Associations between Markers of Colorectal Cancer Stem Cells, Mutations, Mirna, and Clinical Characteristics of Ulcerative Colitis
- *Corresponding Author:
- Liu Yang
Department of Gastroenterology
Shanghai Ninth People’s Hospital
School of Medicine, Shanghai Jiaotong University
Tel: + 86 13 301782257
E-mail: [email protected]
Received Date: January 18, 2016; Accepted Date: January 29, 2016; Published Date: March 21, 2016
Citation: Yang L, Levi E, Du J, Zhou H, Miller R, et al. (2016) Associations between Markers of Colorectal Cancer Stem Cells, Mutations, Mirna, and Clinical Characteristics of Ulcerative Colitis. Transl Med (Sunnyvale) 6:168. doi:10.4172/2161-1025.1000168
Copyright: © 2016 Yang L, et al. This is an open-access article distributed under the terms of the Creative Commons Attribution License, which permits unrestricted use, distribution and reproduction in any medium, provided the original author and source are credited.

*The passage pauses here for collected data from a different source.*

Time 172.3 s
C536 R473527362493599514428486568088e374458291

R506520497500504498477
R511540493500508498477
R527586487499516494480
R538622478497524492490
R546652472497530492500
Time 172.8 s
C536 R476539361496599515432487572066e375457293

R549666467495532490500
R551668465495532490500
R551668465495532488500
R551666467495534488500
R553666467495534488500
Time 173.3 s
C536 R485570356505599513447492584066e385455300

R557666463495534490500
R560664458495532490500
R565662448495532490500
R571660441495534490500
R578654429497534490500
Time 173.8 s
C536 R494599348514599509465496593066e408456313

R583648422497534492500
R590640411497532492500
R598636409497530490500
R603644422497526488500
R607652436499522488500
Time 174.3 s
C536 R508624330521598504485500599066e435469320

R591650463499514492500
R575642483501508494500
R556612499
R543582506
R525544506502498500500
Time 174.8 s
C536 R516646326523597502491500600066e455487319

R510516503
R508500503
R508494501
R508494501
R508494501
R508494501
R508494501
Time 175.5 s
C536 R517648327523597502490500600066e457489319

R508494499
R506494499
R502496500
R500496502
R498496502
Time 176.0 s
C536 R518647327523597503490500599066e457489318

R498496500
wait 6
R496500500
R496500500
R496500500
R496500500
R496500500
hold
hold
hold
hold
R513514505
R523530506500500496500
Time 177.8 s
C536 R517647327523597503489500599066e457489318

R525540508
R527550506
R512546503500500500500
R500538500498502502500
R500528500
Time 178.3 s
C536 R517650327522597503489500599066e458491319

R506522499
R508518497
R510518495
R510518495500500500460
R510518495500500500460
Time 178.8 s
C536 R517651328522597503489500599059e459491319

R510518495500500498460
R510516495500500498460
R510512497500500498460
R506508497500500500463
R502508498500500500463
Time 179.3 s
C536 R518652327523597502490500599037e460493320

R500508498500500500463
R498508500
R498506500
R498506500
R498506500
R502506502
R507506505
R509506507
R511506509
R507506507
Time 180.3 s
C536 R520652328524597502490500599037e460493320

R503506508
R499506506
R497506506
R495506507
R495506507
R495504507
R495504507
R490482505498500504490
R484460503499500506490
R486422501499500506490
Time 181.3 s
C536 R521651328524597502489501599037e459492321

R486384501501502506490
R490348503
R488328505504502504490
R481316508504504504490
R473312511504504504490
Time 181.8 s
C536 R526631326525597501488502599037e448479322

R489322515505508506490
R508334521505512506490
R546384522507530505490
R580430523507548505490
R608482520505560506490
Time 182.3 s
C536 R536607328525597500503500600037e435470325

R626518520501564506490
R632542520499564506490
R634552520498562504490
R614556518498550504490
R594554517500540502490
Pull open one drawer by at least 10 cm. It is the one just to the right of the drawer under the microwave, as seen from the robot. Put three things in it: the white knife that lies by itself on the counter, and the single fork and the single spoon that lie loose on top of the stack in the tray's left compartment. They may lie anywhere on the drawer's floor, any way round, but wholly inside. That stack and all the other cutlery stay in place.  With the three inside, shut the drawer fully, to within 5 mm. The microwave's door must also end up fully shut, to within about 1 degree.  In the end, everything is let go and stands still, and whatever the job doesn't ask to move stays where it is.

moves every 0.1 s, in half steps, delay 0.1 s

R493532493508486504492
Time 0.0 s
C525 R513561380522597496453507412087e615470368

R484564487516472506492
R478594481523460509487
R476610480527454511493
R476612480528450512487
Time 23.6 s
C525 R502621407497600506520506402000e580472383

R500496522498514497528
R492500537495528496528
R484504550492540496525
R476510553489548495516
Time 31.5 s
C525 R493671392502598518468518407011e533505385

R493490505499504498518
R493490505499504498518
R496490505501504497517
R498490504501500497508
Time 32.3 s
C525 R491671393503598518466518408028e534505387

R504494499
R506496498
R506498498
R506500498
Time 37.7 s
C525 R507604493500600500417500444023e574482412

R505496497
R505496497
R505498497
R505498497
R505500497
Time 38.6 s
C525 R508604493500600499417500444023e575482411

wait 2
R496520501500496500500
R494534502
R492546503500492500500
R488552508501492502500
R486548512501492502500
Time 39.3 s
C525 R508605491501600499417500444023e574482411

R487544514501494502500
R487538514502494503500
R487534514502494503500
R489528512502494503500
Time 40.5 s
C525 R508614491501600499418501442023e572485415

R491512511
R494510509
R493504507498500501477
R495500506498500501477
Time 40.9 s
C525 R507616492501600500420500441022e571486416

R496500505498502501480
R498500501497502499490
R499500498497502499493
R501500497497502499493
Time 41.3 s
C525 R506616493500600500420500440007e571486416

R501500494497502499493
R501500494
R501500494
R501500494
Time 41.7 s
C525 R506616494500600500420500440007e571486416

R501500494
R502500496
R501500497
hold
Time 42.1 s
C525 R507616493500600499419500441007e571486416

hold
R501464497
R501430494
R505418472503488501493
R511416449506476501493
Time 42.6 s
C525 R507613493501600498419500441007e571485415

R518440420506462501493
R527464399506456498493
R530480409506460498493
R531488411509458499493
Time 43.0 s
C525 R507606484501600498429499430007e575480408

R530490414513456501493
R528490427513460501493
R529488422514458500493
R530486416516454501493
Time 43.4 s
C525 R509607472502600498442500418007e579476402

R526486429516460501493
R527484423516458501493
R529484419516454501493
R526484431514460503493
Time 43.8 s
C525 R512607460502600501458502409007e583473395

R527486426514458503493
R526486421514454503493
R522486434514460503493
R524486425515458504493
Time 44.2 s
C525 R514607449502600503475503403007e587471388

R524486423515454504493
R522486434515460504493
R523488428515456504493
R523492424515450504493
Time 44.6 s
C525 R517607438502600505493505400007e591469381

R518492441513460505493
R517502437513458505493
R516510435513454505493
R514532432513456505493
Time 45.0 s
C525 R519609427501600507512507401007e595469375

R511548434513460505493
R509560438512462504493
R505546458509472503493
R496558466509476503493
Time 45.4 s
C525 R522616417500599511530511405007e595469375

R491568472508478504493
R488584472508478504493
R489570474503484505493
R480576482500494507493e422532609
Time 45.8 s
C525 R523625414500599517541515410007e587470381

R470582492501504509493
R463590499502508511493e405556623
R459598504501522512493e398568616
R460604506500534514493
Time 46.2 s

Background: Several factors have been implicated in the pathogenesis of colorectal cancer (CRC) associated with ulcerative colitis (UC). We investigated markers of cancer cell pluripotency, including CD44 and CD166, microRNA-21 (miR-21) and microRNA-215 (miR-215), and APC, K-ras and DCC mutations in biopsy specimens from patients with UC to evaluate any correlations with clinical risk factors.
Methods: We observed 18 patients with UC and collected two biopsy specimens from each patient at diagnosis and at a follow-up endpoint. We examined the expression of CD44, CD166, miR-21 and miR-215 as well as APCKras and DCC mutations. We compared these markers from the two points in time and assessed their associations with clinical characteristics, including colitis duration, histological alterations, and patient age at UC onset.
Results: Most patients (16/18) had attenuated colonic lesions or remained stable during follow-up, except one patient who developed dysplasia, and one who had severe lesion aggravation during follow-up. Enhanced expression of CD44, CD166 and miR-21 with miR-215 was found in the specimens obtained at follow-up, despite attenuation of mucosal lesions. Coherence of cancer stem cell markers and microRNAs was seen in patients who had significant aggravation of mucosal alteration, dysplasia, and long duration of colitis. APC mutation occurred in only one patient, who had the longest duration of UC (23 years).
Conclusion: Enhanced markers of CRC in the follow-up colon samples support our conclusion that UC duration plays the most important role in UC-related carcinogenesis.